Okay. And if you are tired or sick, don’t work out. Don’t do it, it’s bad. Your body needs the rest. Just tell yourself, ‘Kati would say that it’s okay to rest. Bodies need rest. If we are not feeling good, don’t do anything extra.’ Okay. Question number four:
‘I am 38 and seeking out professional help for the first time to deal with issues from being abused as a child.’ ‘My dad, mom, and brother were all abusive to me in different ways growing up.’ ‘My mom is gone now. But I fear that my therapist would want me to confront my dad and/or brother or write’ ‘to them, or write them out of my life. And I don’t want to do either. My relationships with them may not be perfect,’ ‘but they are still part of my life and I still love them very much. The only outcome to confronting them that I’ ‘can envision would be damaging to both of us.’ Therapists aren’t going to force us to do anything. We may ask you to confront within yourself, your abuser. Maybe writing letters that you don’t send. But if you don’t have any of that built up animosity or anger, or hurt that’s still lingering, then they wouldn’t ask you to do that anyways. But if you do, it’s something that we are worried more about you healing for you, not doing anything outwardly to them. That is at your discretion, it’s your choice. Because you know your relationship with them, you know what you could say and do. If you are wanting to build a relationship, then it will mostly be the work with you and how you work on communicating with them. Now, some people like to say that they forgive them to their abusers at some point. Like, you know, ‘Dad, I love you and I forgive you for what happened in the past.’ That might be something that you do more for you than for him. And that’s not really confrontational, it’s just a thing that you are saying, you know, ‘I’ve been working it in therapy and letting the past go. And this is part of that.’ But it’s something that you will talk about with your therapist. So never feel like your therapist is forcing you to do things.

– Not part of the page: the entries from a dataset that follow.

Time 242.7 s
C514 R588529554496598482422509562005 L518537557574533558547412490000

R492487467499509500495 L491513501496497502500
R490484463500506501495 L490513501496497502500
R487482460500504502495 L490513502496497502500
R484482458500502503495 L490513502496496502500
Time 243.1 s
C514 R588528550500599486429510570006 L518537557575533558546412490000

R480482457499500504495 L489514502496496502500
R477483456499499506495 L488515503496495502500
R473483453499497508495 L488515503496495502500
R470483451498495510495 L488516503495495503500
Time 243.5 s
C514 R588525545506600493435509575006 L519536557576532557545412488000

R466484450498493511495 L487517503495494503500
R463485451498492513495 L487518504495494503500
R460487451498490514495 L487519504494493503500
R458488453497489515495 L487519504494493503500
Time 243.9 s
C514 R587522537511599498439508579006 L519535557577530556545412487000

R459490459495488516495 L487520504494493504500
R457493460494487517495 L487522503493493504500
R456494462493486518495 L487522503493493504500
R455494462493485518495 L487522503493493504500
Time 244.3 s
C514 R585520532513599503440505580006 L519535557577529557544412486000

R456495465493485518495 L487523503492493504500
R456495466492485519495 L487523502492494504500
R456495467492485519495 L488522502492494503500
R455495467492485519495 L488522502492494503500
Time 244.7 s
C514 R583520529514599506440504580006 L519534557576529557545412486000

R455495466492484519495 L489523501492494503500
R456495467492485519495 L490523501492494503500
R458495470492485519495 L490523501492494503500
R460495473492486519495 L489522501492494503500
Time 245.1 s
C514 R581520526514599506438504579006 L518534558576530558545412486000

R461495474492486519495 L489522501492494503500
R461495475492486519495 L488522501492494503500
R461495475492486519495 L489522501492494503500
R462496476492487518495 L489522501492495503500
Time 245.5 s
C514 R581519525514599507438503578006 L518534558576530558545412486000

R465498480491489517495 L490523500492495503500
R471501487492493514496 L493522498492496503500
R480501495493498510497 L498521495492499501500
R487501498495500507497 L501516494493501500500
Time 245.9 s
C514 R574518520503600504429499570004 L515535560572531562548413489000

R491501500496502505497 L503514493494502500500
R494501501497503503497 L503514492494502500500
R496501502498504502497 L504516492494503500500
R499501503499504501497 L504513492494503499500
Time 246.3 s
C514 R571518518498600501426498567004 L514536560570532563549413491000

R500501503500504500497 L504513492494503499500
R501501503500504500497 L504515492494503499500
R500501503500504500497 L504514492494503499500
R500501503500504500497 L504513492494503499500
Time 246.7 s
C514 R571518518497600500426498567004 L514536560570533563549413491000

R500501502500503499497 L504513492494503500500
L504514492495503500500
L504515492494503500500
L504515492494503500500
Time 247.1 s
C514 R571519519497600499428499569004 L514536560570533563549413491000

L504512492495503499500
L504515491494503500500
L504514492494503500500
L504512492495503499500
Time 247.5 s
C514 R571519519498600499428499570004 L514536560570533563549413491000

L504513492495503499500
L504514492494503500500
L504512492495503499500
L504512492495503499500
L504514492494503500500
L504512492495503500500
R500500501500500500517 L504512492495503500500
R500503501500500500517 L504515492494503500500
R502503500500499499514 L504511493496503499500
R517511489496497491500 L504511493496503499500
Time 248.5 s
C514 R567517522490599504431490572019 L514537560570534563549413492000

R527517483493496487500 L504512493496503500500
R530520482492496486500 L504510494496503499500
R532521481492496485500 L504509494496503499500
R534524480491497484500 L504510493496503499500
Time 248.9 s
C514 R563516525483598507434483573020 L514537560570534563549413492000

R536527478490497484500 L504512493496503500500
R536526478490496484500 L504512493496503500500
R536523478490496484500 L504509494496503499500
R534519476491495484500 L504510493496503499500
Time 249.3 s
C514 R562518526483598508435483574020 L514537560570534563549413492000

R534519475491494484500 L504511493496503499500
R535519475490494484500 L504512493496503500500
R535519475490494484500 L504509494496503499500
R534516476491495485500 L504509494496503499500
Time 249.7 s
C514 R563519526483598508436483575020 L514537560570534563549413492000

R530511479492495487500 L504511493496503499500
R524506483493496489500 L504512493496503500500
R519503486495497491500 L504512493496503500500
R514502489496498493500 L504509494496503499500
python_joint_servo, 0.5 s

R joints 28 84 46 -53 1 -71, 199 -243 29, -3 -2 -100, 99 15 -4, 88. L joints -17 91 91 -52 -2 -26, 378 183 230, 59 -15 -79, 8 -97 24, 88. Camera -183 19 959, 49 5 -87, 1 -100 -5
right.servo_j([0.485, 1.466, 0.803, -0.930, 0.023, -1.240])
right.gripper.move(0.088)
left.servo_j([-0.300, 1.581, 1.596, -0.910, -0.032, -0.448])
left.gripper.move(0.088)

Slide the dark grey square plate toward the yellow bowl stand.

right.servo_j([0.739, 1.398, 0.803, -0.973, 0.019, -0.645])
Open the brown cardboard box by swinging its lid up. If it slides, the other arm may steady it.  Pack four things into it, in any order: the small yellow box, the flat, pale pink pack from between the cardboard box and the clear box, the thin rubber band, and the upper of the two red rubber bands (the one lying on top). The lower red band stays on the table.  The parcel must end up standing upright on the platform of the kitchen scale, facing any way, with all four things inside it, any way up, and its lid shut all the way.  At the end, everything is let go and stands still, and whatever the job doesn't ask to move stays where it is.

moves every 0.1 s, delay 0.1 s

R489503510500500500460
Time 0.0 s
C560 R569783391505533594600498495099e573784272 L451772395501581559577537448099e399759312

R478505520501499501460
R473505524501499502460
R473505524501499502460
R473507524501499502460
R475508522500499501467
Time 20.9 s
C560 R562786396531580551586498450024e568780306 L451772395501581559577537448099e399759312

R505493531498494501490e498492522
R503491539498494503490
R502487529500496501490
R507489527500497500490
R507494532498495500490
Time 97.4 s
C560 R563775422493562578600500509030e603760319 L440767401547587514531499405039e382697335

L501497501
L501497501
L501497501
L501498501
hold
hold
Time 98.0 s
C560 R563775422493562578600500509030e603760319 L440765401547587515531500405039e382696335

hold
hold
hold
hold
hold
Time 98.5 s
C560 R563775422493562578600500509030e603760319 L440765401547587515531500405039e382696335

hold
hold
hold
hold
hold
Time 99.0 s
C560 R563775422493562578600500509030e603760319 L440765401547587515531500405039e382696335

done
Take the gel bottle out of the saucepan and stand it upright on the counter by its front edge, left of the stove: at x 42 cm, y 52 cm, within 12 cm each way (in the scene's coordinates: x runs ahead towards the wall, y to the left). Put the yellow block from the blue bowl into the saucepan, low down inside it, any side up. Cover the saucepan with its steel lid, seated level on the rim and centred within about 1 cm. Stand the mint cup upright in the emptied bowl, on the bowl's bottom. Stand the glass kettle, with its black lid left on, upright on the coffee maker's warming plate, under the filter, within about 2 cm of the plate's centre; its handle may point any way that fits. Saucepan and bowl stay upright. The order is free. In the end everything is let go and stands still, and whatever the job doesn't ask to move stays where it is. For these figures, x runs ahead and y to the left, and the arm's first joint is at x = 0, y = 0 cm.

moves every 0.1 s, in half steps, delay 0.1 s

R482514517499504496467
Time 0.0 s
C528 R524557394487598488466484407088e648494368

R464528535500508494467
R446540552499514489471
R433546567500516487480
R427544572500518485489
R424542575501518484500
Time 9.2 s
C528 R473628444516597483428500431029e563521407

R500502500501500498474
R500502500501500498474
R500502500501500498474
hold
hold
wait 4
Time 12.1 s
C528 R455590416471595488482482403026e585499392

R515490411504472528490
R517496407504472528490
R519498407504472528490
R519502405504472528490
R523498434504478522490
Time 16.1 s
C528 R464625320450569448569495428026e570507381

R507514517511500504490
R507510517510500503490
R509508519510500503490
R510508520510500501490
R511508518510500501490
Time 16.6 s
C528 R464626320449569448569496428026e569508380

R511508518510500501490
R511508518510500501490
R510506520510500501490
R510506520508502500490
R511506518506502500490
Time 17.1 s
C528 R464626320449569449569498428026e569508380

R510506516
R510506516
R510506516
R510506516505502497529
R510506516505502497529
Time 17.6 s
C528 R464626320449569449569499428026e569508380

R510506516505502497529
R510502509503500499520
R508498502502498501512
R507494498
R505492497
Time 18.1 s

Okay. And if you have a therapist that is like,
‘You’ve got to do this’, I think you should look for another one. Because that’s supposed to be something that we do together. Like a dance kind of. Maybe. Maybe like a Salsa. Now I’m just kidding, now I’m getting off track. But you know what I mean, it’s more us working together as a team meeting you were you are at and making sure that you get the support that you need at that time. Okay. And speaking of dancing, I’ve got my journal topic. Music therapy,
what does it mean to you, what you tried it before? I love music as therapy. And I’m not talking, I don’t know if there are actual musical therapists, there probably are. I know that there are art therapists. That will do like movement therapy like dance and stuff. And that can be really healing. But for me I find music to be so therapeutic, and so incorporated into my life in a way that I find helpful. Whether I need upbeat happy music, you know. Like some people even listen to disney tunes, gets you really riled up. Or like dance music or rap music. Or yoga music, like, ‘I don’t even know what that words are la-la-la-la’ But it really helps you mellow out. So I would encourage you to share songs, we are all looking for new music all the time right. Share some new songs that you like and tell us what mood they go with. And lets figure out a better way to use music to help us out. And if you haven’t tried it, try putting on some happy music if you need to be more happy. And mellow music if your anxiety is through the roof. And see what happens, right.